Cools Julie M T, Goovaerts Bo K, Feyen Eline, Van den Bogaert Siel, Fu Yile, Civati Céline, Van Fraeyenhove Jens, Tubeeckx Michiel R L, Ott Jasper, Nguyen Long, Wülfers Eike M, Van Berlo Benji, De Vries Antoine A F, Vandersickel Nele, Pijnappels Daniël A, Audenaert Dominique, Roderick H Llewelyn, De Winter Hans, De Keulenaer Gilles W, Segers Vincent F M
Laboratory of PhysioPharmacology, University of Antwerp, Antwerp, Belgium.
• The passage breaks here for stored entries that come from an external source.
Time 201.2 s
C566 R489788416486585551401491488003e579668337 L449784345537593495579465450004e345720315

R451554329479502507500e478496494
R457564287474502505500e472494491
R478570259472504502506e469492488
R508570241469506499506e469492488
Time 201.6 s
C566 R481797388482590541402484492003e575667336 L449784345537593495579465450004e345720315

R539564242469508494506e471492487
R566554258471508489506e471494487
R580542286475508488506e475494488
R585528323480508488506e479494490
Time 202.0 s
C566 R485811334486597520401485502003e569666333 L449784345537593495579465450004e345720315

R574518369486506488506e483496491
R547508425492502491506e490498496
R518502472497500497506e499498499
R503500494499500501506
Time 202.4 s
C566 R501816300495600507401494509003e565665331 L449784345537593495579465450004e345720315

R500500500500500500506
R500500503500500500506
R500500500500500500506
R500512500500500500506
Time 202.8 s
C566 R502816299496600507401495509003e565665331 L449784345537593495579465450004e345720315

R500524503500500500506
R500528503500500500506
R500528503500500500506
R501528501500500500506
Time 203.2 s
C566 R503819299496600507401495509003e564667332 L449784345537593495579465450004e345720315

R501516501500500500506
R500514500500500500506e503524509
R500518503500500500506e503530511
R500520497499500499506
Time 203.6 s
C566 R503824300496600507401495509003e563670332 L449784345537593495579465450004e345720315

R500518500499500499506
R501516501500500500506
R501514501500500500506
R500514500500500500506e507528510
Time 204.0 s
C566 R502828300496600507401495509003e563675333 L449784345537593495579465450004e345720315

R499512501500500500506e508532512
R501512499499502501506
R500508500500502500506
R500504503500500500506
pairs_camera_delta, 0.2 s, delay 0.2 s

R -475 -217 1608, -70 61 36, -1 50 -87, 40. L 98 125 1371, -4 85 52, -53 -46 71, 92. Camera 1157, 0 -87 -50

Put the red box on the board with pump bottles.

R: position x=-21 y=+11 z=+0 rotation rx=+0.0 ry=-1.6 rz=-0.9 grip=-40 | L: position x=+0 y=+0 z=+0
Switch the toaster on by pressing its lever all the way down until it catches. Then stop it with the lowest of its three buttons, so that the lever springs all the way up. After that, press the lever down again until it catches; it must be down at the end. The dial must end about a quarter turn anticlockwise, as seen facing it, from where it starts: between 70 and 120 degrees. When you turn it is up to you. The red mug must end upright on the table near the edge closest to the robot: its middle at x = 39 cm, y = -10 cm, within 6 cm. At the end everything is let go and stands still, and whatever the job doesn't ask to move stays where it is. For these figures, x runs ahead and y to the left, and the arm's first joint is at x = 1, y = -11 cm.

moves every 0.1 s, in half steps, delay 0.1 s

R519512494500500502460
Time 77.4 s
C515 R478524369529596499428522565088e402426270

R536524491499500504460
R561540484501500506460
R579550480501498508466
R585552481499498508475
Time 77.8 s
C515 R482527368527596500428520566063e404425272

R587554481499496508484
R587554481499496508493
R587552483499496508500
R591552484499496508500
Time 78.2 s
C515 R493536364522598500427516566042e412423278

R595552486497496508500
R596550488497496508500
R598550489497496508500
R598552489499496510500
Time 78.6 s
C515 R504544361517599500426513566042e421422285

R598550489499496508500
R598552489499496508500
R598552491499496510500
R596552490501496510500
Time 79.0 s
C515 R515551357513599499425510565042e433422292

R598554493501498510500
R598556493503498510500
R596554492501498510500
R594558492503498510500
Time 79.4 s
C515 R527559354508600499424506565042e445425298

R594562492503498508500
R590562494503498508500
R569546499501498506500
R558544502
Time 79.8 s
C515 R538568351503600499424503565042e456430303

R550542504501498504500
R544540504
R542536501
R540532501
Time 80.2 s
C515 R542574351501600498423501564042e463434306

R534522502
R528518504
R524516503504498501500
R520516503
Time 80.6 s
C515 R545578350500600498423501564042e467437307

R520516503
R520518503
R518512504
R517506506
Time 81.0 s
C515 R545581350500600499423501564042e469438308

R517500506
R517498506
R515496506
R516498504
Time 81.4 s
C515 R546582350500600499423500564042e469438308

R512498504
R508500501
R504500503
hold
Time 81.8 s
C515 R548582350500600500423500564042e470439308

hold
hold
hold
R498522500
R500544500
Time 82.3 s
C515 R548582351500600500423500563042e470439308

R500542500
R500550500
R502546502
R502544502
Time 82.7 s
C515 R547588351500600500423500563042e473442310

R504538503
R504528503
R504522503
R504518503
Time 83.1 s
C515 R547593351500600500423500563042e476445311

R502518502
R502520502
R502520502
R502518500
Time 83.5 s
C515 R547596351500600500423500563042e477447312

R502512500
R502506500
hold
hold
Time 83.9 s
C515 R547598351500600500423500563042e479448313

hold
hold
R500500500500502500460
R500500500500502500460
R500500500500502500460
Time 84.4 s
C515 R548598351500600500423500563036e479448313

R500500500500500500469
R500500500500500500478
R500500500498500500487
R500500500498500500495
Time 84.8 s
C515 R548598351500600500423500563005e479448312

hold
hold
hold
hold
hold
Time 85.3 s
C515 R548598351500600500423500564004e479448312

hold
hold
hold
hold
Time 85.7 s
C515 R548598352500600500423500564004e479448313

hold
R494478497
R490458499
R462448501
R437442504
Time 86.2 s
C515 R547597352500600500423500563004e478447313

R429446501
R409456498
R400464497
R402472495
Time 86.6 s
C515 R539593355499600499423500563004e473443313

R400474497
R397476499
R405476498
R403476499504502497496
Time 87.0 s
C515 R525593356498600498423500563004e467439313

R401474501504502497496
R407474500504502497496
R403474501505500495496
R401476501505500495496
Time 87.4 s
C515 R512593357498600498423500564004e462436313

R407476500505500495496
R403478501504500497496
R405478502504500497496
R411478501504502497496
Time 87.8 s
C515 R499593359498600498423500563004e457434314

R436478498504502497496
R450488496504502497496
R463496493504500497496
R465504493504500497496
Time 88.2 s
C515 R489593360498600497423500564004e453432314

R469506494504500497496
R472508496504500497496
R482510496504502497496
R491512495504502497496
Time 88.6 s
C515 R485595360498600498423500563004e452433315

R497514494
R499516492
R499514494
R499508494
Laboratory of Experimental Cardiology, Department of Cardiovascular Sciences, KU Leuven, Leuven, Belgium.
Nat Commun. 2025 Jan 10;16(1):576. doi: 10.1038/s41467-024-54908-5.
Heart failure is a common and deadly disease requiring new treatments. The neuregulin-1/ERBB4 pathway offers cardioprotective benefits, but using recombinant neuregulin-1 as therapy has limitations due to the need for intravenous delivery and lack of receptor specificity. We hypothesize that small-molecule activation of ERBB4 could protect against heart damage and fibrosis. To test this, we conduct a screening of 10,240 compounds and identify eight structurally similar ones (EF-1 to EF-8) that induce ERBB4 dimerization, with EF-1 being the most effective. EF-1 reduces cell death and hypertrophy in cardiomyocytes and decreases collagen production in cardiac fibroblasts in an ERBB4-dependent manner. In wild-type mice, EF-1 inhibits angiotensin-II-induced fibrosis in males and females and reduces heart damage caused by doxorubicin and myocardial infarction in females, but not in Erbb4-null mice. This study shows that small-molecule ERBB4 activation is feasible and may lead to a novel class of drugs for treating heart failure.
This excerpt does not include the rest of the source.